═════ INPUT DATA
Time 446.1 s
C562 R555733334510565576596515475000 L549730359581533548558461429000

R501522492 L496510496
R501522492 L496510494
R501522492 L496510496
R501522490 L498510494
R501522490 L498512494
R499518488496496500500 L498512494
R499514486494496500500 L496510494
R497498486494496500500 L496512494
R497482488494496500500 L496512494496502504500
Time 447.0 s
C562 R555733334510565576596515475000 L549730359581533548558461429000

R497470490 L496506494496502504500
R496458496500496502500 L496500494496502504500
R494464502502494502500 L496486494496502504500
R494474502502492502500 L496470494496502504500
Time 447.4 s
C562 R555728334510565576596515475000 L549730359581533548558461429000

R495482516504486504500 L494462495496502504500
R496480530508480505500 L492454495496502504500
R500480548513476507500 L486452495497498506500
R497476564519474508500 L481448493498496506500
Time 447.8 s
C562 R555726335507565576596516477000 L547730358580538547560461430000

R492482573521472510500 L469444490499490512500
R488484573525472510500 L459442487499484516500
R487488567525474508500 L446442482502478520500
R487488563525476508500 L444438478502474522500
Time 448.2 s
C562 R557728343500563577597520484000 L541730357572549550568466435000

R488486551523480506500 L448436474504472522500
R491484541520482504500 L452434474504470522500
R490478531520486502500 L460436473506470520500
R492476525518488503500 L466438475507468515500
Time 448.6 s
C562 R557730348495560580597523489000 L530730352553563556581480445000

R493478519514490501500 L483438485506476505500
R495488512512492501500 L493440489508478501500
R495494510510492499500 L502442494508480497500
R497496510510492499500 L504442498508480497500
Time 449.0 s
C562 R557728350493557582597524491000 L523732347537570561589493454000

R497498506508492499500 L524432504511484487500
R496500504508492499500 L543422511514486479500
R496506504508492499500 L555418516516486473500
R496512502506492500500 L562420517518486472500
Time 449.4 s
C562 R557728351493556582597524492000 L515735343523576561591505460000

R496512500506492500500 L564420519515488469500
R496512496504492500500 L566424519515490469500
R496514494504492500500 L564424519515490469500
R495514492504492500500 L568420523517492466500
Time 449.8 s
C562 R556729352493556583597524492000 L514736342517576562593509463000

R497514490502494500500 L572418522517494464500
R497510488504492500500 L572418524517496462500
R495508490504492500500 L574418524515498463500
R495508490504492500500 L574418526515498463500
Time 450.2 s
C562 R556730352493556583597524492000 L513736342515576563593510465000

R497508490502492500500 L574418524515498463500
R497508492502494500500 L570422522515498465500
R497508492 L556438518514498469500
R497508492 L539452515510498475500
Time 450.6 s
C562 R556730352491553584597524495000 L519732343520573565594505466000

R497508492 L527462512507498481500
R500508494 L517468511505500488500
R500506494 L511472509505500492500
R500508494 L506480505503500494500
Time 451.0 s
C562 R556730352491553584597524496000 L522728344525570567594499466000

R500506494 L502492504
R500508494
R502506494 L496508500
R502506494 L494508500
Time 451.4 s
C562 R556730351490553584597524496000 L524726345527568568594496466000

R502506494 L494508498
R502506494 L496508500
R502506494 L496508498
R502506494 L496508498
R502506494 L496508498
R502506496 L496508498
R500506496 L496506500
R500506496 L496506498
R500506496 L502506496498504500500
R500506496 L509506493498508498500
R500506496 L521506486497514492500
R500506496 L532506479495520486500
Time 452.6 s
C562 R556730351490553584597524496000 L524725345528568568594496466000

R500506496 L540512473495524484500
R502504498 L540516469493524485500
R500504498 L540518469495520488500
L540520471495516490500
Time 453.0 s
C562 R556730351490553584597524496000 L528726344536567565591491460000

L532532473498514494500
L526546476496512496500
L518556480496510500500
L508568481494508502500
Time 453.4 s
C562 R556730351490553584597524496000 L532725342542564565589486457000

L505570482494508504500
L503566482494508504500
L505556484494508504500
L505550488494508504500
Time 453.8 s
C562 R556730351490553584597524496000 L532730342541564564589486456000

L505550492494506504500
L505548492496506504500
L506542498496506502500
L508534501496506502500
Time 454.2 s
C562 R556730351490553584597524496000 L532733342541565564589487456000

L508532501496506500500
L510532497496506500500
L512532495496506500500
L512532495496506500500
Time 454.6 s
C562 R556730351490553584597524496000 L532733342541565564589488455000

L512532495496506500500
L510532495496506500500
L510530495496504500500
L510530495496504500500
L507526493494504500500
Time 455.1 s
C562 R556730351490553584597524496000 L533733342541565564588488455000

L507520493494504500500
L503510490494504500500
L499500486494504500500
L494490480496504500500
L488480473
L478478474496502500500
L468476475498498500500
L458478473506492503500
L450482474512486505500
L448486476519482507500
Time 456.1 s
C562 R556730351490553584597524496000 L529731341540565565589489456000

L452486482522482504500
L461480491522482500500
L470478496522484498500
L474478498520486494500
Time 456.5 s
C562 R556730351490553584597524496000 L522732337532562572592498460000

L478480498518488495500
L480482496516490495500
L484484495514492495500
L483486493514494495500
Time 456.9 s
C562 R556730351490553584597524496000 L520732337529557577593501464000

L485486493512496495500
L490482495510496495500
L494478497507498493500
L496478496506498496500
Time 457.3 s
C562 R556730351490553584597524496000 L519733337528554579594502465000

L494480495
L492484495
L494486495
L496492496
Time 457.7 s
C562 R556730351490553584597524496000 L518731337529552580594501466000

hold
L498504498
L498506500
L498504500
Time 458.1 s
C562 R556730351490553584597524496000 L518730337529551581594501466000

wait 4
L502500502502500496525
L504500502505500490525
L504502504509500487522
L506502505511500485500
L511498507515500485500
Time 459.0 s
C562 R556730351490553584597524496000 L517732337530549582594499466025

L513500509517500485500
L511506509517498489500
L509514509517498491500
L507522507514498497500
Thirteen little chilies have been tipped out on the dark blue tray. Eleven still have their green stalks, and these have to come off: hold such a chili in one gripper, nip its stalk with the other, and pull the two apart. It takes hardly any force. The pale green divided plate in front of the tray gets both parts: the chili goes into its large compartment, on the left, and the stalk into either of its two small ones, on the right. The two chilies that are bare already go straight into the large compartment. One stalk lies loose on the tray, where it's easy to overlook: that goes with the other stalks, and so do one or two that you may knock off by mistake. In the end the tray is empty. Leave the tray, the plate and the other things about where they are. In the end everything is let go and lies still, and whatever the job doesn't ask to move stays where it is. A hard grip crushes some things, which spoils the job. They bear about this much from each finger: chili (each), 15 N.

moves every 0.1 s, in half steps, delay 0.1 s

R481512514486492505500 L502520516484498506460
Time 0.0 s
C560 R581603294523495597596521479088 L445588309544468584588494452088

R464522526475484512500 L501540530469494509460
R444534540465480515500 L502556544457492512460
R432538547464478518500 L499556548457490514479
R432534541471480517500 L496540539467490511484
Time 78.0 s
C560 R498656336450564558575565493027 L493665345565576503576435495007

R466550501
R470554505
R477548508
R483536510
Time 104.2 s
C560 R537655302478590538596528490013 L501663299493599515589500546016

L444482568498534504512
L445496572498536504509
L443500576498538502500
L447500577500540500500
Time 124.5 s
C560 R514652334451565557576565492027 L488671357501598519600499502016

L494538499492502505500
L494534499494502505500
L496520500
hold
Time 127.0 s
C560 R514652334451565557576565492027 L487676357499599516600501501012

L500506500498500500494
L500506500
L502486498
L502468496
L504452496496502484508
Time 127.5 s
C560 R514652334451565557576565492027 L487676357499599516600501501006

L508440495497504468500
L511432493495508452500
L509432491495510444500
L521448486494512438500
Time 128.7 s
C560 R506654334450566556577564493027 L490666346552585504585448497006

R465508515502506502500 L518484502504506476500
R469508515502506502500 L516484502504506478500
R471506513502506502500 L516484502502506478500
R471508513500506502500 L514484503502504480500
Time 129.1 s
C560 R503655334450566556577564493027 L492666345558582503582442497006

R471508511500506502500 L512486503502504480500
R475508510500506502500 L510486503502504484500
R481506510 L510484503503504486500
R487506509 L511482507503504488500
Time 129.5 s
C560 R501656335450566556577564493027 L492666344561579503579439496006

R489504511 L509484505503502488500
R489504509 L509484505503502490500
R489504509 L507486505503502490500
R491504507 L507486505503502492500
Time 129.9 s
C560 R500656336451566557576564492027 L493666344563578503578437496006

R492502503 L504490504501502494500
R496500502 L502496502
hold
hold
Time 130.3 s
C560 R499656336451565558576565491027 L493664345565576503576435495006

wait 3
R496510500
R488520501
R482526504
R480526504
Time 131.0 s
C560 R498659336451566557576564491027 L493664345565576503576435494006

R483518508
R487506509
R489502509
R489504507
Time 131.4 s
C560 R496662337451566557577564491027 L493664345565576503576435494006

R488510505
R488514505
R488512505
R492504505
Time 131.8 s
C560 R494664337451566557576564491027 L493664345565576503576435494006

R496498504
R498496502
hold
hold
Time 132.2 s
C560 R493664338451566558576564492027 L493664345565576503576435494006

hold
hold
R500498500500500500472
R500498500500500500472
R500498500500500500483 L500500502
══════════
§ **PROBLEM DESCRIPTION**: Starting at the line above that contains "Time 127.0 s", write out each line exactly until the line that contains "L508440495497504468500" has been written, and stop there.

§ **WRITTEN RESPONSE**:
Time 127.0 s
C560 R514652334451565557576565492027 L487676357499599516600501501012

L500506500498500500494
L500506500
L502486498
L502468496
L504452496496502484508
Time 127.5 s
C560 R514652334451565557576565492027 L487676357499599516600501501006

L508440495497504468500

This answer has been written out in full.